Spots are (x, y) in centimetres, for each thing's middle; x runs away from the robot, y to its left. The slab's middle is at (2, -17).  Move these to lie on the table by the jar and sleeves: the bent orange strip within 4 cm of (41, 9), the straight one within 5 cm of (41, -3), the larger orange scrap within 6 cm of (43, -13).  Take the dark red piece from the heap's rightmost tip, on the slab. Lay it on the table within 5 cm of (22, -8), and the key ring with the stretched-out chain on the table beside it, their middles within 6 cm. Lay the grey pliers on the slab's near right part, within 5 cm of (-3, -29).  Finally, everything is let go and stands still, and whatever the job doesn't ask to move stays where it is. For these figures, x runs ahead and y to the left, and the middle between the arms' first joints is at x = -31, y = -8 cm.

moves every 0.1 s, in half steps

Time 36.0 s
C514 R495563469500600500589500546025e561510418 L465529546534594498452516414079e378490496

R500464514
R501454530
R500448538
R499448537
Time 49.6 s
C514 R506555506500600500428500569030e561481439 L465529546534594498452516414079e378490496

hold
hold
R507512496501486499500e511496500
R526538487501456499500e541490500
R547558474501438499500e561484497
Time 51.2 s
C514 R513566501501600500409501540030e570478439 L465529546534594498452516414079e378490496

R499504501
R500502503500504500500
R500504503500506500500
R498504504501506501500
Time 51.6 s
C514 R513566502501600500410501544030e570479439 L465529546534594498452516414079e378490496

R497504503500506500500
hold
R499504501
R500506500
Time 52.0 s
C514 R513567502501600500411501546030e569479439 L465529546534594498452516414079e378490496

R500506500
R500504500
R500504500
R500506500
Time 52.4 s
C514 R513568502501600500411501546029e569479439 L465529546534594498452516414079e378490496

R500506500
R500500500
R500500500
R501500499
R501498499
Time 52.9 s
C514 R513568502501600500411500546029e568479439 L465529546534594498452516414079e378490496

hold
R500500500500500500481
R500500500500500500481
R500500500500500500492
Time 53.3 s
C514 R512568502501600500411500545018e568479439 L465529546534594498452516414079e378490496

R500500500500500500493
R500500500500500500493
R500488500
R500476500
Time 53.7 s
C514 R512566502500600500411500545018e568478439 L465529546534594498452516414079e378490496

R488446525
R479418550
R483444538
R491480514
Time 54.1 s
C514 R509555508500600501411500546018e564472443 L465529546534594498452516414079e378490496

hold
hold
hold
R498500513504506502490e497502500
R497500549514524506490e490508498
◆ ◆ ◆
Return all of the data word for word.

Spots are (x, y) in centimetres, for each thing's middle; x runs away from the robot, y to its left. The slab's middle is at (2, -17).  Move these to lie on the table by the jar and sleeves: the bent orange strip within 4 cm of (41, 9), the straight one within 5 cm of (41, -3), the larger orange scrap within 6 cm of (43, -13).  Take the dark red piece from the heap's rightmost tip, on the slab. Lay it on the table within 5 cm of (22, -8), and the key ring with the stretched-out chain on the table beside it, their middles within 6 cm. Lay the grey pliers on the slab's near right part, within 5 cm of (-3, -29).  Finally, everything is let go and stands still, and whatever the job doesn't ask to move stays where it is. For these figures, x runs ahead and y to the left, and the middle between the arms' first joints is at x = -31, y = -8 cm.

moves every 0.1 s, in half steps

Time 36.0 s
C514 R495563469500600500589500546025e561510418 L465529546534594498452516414079e378490496

R500464514
R501454530
R500448538
R499448537
Time 49.6 s
C514 R506555506500600500428500569030e561481439 L465529546534594498452516414079e378490496

hold
hold
R507512496501486499500e511496500
R526538487501456499500e541490500
R547558474501438499500e561484497
Time 51.2 s
C514 R513566501501600500409501540030e570478439 L465529546534594498452516414079e378490496

R499504501
R500502503500504500500
R500504503500506500500
R498504504501506501500
Time 51.6 s
C514 R513566502501600500410501544030e570479439 L465529546534594498452516414079e378490496

R497504503500506500500
hold
R499504501
R500506500
Time 52.0 s
C514 R513567502501600500411501546030e569479439 L465529546534594498452516414079e378490496

R500506500
R500504500
R500504500
R500506500
Time 52.4 s
C514 R513568502501600500411501546029e569479439 L465529546534594498452516414079e378490496

R500506500
R500500500
R500500500
R501500499
R501498499
Time 52.9 s
C514 R513568502501600500411500546029e568479439 L465529546534594498452516414079e378490496

hold
R500500500500500500481
R500500500500500500481
R500500500500500500492
Time 53.3 s
C514 R512568502501600500411500545018e568479439 L465529546534594498452516414079e378490496

R500500500500500500493
R500500500500500500493
R500488500
R500476500
Time 53.7 s
C514 R512566502500600500411500545018e568478439 L465529546534594498452516414079e378490496

R488446525
R479418550
R483444538
R491480514
Time 54.1 s
C514 R509555508500600501411500546018e564472443 L465529546534594498452516414079e378490496

hold
hold
hold
R498500513504506502490e497502500
R497500549514524506490e490508498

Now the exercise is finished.